On the representations of Lagos in works of fiction, particular mention is made of Cyprian Ekwensi’s early works, especially Iska, Chinua Achebe’s No Longer at Ease and A Man of the People, T. M. Aluko’s Kinsman and Foreman and Conduct Unbecoming, Flora Nwapa’s 1971 book of short stories This is Lagos, Wole Soyinka’s Interpreters, Ken Saro-Wiwa’s play The Transistor Radio, Ben Okri’s The Famished Road, Okey Ndibe’s Arrows of Rain, Helon Habila’s Waiting for an Angel, among others. The pack is unassailable, but it is in Saro-Wiwa’s The Transistor Radio that the indomitable Lagos spirit comes alive when Basi tells Alali: “Lagos is the place for you, man. With a job, without a job, this is a place of hope. The future lies here, man. I tell you, we’ll make it here, suddenly, without warning. And then our lives will be transformed. This room will become a palace, we’ll own planes...”

Lagos is also the centre of creativity where budding talents find expression.

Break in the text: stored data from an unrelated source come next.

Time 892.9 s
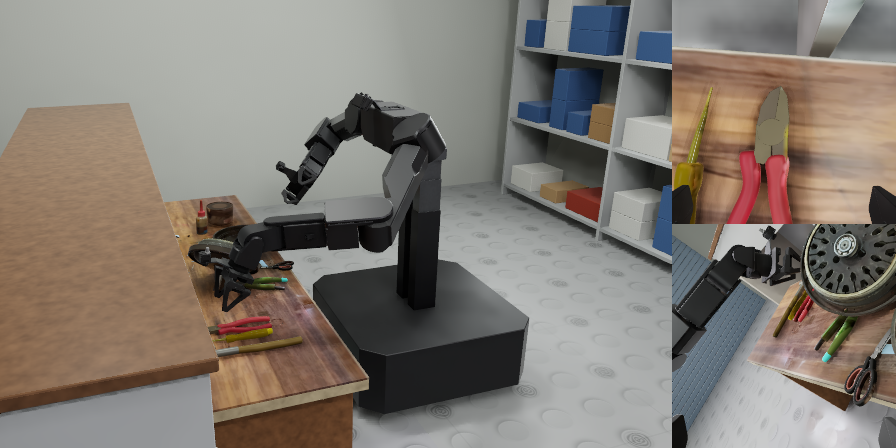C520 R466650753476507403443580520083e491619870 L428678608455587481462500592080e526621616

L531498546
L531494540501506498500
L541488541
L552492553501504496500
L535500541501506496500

In the chapter on Music, Film, Art and the Havens in the Wilderness, Kaye Whiteman showcases the art enthusiast in him, incorporating his personal adventures in the potpourri of music, literature, entertainment, art, culture, film and night life that is Lagos. The author explores the origins of such music genres as Sakara, Asiko, Juju, Highlife, etc, citing generously the musicologist John Collins, Christopher Alan Waterman, Bobby Benson, among others. Such names as the mandolin-playing Tunde King, the guitarist Ayinde Bakare, the drummer Lamidi George, Isaiah Kehinde Dairo, King Sunny Ade, Ebenezer Obey, Victor Uwaifo, Nico Mbarga, Victor Olaiya, E. C. Arinze, Cardinal Rex Lawson, Fela Anikulapo-Kuti, Lagbaja, Osita Osadebe, Roy Chicago, etc also prop up. Musical venues, art galleries (which the author refers to as “havens in the wilderness”), the bars, and the cinemas also come into perspective.

But, deservedly, Fela eventually gets a whole chapter dedicated to him entitled Fela Anikulapo-Kuti: Archetypal Lagos Boy.

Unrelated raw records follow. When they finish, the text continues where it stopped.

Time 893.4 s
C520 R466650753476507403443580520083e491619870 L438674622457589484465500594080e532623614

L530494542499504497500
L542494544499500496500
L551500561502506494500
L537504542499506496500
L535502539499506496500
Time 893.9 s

One is particularly intrigued by the sub-chapter “The Night Club as Metaphor”, which also relates to Lagos nightclubs as represented in Nigerian fiction. Such works as Achebe’s No Longer at Ease (where there is a nightclub called “the Imperial”) and Jude Dibia’s Walking with Shadows (where we encounter “Champagne” nightclub) are mentioned. But in all, Maik Nwosu’s Alpha Song stands out. As the author rightly admits, “The nightclub known as The Owl in Maik Nwosu’s Alpha Song is one of the most striking in all Nigerian fiction as it is a focus for all the alienation expressed by the novel’s hero, as if only in a nightclub can he find existential ease. This is where the role of the nightclub in Nigerian fiction becomes truly emblematic as a kind of symbol of the Nigerian condition, a place of shadowy ‘managers of the night’ who people the novel.”

I’ve read and reviewed Nwosu’s Alpha Song for africanwriter.com and I must admit it is indeed a quest into the night and its impregnable “soda ash fountain of mysteries”. Other nightclubs mentioned in the novel include Tamuno’s Heaven, Sundown!, 24, Red Hat, Lingo!, Music Temple, etc. For Nwosu, “The night is like a spirit and usually possesses different people in different ways” (p.12).

While every chapter of Whiteman’s book is an experience in itself, the chapter dedicated to FESTAC is very instructive. Here’s the author’s verdict of FESTAC: “In a way, the experience of FESTAC came to embody all the glory (and folly) of the oil era, and the hangover was severe. Intended as a national cultural booster, it probably did more to damage Nigeria’s view of cultural activities because it came to be seen as a symbol of waste and corruption. Apart from Festac Town (originally an artists’ village constructed for the festival itself), its main legacy seems to be the still-decaying National Arts Theatre” (p.172). This is an indictment as well as a call to action.

In all, Kaye Whiteman’s Lagos is a cornucopia, a compendium of history, literature, art, music, culture, etc, not only of Lagos but of Nigeria. After all, Lagos is where it all began.